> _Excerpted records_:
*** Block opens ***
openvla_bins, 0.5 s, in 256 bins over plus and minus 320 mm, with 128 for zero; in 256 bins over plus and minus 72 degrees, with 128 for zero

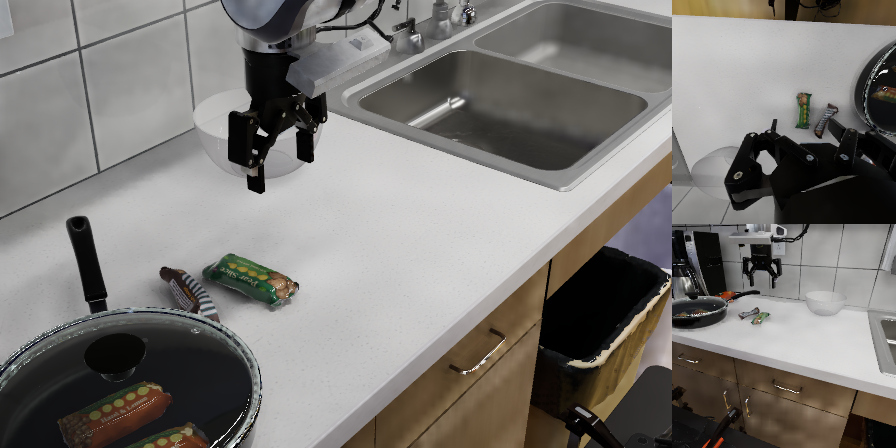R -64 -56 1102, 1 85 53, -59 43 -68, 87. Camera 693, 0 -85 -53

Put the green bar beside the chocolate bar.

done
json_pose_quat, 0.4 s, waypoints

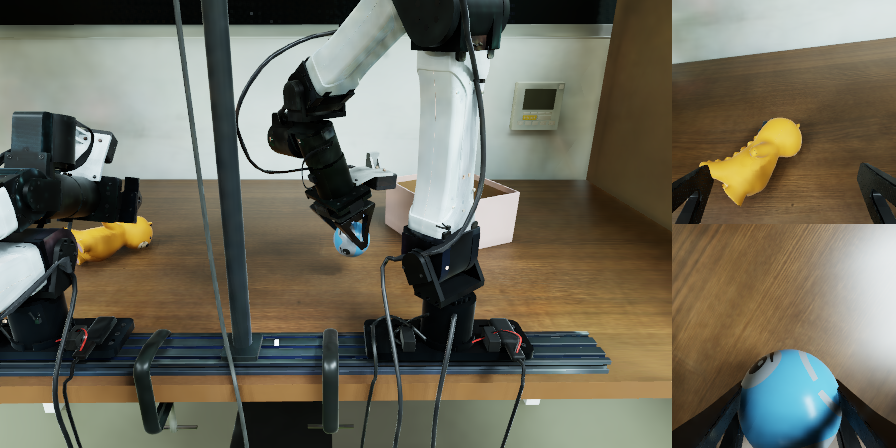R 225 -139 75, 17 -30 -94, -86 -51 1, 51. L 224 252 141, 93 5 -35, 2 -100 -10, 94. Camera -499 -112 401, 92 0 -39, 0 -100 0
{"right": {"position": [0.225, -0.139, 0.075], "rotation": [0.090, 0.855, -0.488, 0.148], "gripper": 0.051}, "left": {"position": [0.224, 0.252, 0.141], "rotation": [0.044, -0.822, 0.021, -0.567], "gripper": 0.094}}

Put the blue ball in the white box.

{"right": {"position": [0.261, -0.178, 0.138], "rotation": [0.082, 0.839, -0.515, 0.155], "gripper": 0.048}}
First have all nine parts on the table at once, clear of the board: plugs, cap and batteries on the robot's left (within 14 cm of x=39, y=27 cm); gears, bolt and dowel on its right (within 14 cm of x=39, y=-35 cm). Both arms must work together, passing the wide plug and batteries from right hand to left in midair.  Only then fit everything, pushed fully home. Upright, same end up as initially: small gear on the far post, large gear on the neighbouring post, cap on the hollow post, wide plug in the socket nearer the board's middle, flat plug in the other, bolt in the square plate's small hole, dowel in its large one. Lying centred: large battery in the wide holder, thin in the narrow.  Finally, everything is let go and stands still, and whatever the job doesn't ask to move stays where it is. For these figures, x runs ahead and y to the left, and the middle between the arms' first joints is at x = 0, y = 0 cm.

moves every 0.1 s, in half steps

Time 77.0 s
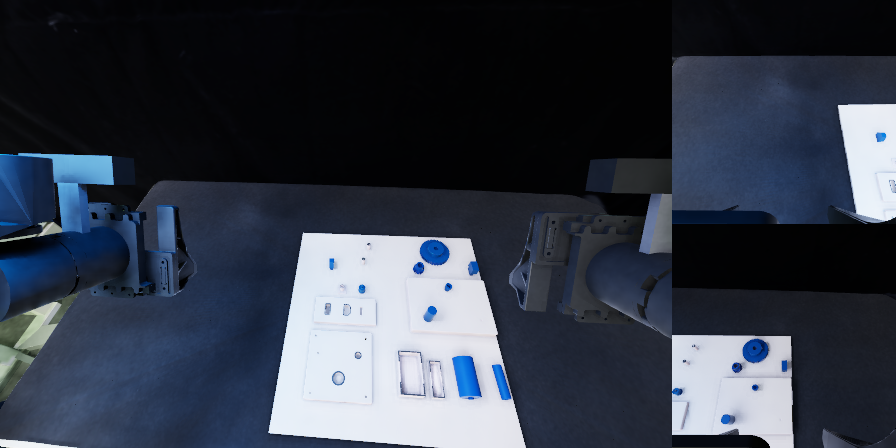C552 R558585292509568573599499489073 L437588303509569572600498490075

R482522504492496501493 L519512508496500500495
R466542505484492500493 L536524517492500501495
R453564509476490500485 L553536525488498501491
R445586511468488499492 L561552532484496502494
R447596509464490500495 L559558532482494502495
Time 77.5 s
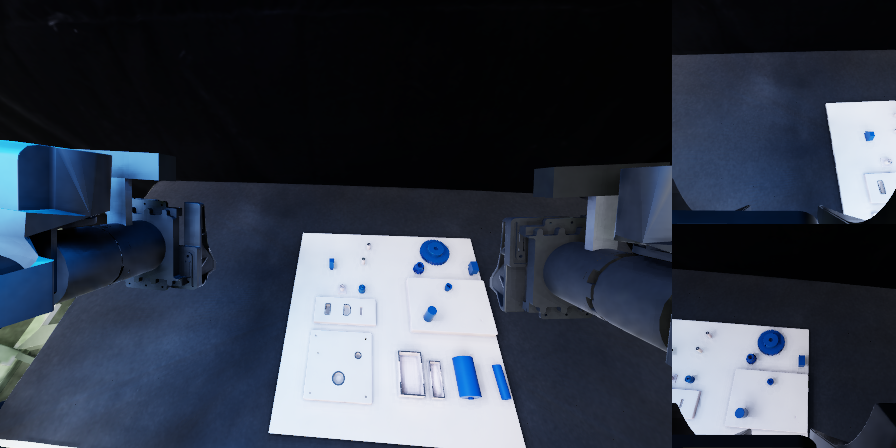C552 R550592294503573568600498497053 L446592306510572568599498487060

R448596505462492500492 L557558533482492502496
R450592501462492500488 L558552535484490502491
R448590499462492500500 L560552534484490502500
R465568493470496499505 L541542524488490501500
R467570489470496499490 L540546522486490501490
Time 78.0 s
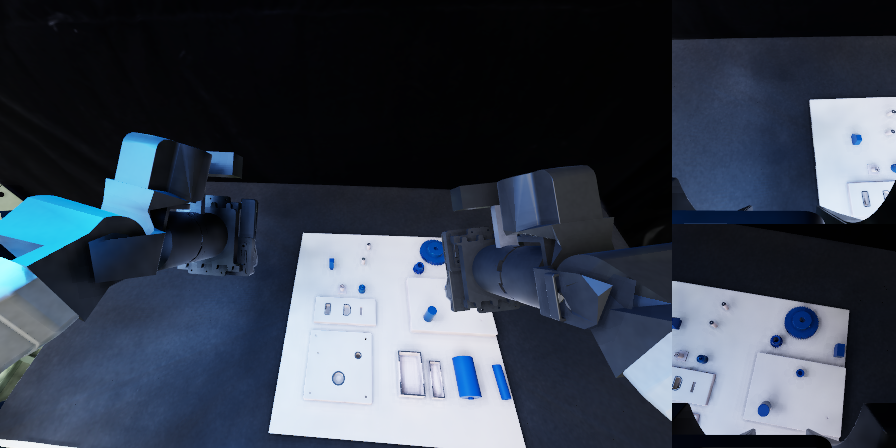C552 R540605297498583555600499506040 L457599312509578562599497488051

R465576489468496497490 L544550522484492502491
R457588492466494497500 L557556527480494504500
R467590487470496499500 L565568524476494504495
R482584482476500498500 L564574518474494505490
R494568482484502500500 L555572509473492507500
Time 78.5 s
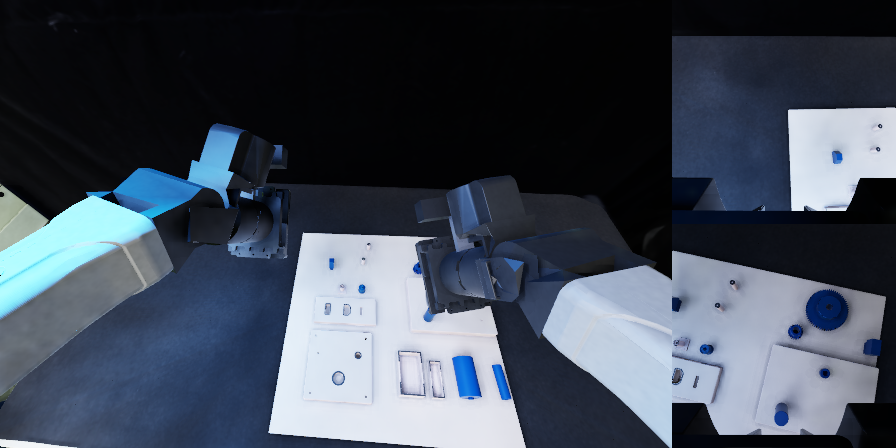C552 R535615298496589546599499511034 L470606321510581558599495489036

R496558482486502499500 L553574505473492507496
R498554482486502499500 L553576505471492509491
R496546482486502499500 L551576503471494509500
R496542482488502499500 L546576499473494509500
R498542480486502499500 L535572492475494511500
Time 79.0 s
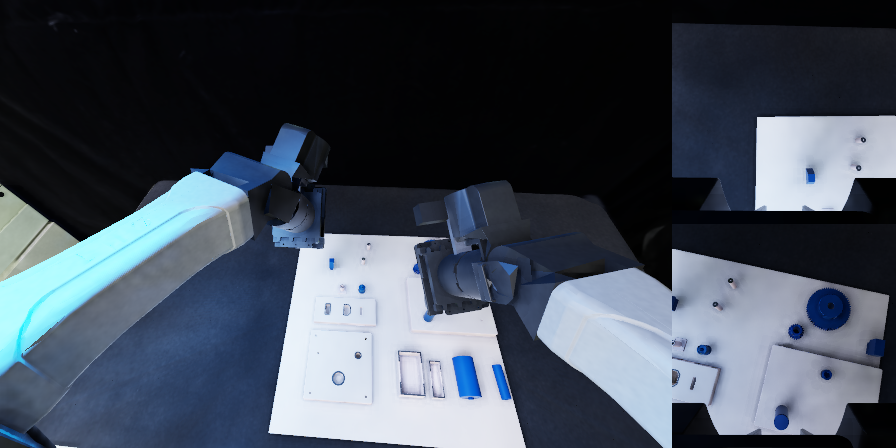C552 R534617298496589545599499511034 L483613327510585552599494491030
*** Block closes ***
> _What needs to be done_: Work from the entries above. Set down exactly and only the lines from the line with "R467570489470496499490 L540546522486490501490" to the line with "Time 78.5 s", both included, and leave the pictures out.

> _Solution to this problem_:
R467570489470496499490 L540546522486490501490
Time 78.0 s
C552 R540605297498583555600499506040 L457599312509578562599497488051

R465576489468496497490 L544550522484492502491
R457588492466494497500 L557556527480494504500
R467590487470496499500 L565568524476494504495
R482584482476500498500 L564574518474494505490
R494568482484502500500 L555572509473492507500
Time 78.5 s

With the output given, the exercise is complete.